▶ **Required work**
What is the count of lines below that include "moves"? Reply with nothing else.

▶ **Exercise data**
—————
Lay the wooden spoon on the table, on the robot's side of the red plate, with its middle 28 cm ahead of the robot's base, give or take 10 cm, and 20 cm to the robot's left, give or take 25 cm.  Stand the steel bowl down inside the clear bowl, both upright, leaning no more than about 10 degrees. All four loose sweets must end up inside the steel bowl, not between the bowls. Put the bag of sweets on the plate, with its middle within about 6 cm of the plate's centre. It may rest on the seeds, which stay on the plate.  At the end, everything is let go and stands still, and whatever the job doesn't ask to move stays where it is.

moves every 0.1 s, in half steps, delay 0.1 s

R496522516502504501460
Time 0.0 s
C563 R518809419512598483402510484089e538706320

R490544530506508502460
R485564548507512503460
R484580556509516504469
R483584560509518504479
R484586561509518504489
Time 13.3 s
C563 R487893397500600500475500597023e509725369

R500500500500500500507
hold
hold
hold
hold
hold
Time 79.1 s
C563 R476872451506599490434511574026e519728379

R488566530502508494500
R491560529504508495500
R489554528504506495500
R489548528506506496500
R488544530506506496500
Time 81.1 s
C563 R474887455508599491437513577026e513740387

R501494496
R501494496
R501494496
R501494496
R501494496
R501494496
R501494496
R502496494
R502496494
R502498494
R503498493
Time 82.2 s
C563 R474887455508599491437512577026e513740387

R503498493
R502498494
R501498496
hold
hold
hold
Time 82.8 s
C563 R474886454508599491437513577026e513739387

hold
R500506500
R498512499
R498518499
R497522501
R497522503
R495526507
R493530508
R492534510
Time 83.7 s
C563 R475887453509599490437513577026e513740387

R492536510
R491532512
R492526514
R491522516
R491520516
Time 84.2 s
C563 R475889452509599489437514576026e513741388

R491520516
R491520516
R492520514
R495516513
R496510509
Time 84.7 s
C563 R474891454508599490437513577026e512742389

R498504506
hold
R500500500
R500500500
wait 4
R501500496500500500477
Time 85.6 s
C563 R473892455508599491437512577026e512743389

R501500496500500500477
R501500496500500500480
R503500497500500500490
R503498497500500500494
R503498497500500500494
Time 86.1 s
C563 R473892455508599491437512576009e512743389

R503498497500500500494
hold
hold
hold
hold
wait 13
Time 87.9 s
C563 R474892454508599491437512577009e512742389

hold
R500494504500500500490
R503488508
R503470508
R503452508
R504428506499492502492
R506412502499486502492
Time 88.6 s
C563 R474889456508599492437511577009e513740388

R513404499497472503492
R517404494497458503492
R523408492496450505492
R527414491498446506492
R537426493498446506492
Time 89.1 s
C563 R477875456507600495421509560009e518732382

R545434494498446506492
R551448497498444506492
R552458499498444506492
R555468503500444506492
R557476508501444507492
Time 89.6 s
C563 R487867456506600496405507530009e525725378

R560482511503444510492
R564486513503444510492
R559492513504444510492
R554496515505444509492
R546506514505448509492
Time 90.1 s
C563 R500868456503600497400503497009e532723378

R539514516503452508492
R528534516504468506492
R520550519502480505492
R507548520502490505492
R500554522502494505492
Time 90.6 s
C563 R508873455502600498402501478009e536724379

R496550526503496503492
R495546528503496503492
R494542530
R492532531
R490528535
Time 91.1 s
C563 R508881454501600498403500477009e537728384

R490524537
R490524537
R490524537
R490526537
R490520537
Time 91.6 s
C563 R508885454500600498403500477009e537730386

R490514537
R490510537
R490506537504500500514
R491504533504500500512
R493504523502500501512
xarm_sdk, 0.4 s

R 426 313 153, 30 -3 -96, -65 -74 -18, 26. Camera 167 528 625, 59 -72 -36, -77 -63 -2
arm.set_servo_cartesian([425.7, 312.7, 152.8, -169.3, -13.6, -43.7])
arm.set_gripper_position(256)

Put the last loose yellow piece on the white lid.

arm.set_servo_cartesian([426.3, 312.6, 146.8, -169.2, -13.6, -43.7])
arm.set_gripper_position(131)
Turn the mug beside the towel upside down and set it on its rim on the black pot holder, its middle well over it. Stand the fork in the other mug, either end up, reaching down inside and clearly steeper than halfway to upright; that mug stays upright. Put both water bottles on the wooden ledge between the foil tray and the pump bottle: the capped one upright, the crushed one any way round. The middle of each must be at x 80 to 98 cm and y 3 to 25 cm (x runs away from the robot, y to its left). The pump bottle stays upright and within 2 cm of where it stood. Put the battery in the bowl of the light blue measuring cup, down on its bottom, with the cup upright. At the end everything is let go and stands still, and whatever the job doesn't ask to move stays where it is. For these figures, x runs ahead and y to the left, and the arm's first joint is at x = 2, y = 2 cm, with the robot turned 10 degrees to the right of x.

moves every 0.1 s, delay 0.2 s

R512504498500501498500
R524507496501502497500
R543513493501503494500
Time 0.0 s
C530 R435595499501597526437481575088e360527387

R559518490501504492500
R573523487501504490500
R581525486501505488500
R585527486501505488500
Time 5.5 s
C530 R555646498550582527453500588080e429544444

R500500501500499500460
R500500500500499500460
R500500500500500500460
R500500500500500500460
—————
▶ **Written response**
2